The BMJ 1 Oct 2016 Vol 354
This week The BMJ brought me joy. It takes the form of a paper under the heading of Rapid Recommendations, which is called “Transcatheter or surgical aortic valve replacement for patients with severe, symptomatic, aortic stenosis at low to intermediate surgical risk: a clinical practice guideline.” Now this seems a very unlikely source of joy on several counts. I don’t really have much interest in TAVI, though I’m glad that it sounds like a good option for people with aortic stenosis. I have been attacking guidelines for their clunkiness and lack of context ever since they first started appearing in the early 1990s. To me “recommendations” are an emergent phenomenon when clinicians know enough and have a proper informed dialogue with patients over as long a time as is necessary to understand their preferences and goals. But here is something that is much better than its label—it is the very thing that I’ve been hoping would appear some day, preferably in my lifetime. They have taken the data from a definitive trial and made it into an easily used interactive tool, which can be used for everybody making a decision about this critical choice of procedure.
The great thing is that this is just a beginning. One-off surgical decisions informed by good randomised controlled trial evidence are unfortunately not what most of medicine consists of. But this way of presenting trial data will help us go much further. I have seen the future, and it works.

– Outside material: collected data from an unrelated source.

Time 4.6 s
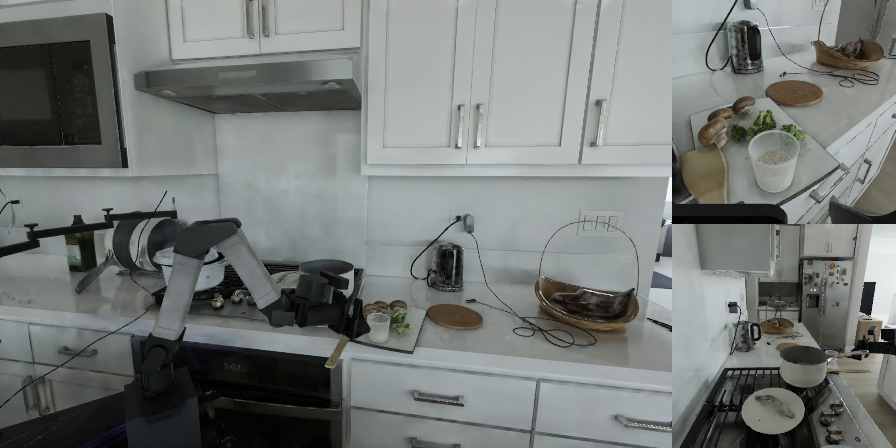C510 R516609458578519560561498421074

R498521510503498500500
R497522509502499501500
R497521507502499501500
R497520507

NSAIDs & the risk of heart failure
I don’t really understand the kidney (my admitting this is what distinguishes me from most nephrologists), but it seems to me that if you combine a diuretic, an angiotensin pathway inhibitor, and a non-steroidal anti-inflammatory drug you shut down just about all its autoregulatory mechanisms. Well and good if you know what you’re doing, perhaps, though personally I wouldn’t go there. The trouble is that patients can go there without you knowing: a lot of NSAIDs are available over the counter. Actually this paper is not about the kidney at all, though somebody needs to write a similar one about NSAIDs and that organ. It is about the heart, which keeps in close contact with the kidneys, and does not like it if there is too much fluid around for it to pump. Here is a paper that ranks the risk of NSAIDs based on observational evidence of admissions for heart failure. The pecking order is not to be taken too literally, but this is definitely a warning against loose prescribing of NSAIDs, particularly in older, breathless, renally impaired patients.
Plant of the Week: Acer saccharum
As we’re in New England in October, it is time again to celebrate the sugar maple, a grand long lived tree, which produces not only maple syrup but also the most glorious of the “fall colors.”
Let’s forget about maple syrup. It is an insipid sugary substance produced by endless boiling down of sap collected on certain days in March. If you like sugar, it’s best to look for another source.
Fall colors are another matter. Mountains covered with tall trees in a blaze of orange and yellow really are a sight to travel for. These maples often grow in large natural stands, and their ability to pull up water from deep places encourages other brilliantly coloured undershrubs, such as sumachs. In a week’s time we will move north a bit and join the “leaf-peepers” who yearly enjoy the forest spectacles of Massachusetts, New Hampshire, and Vermont.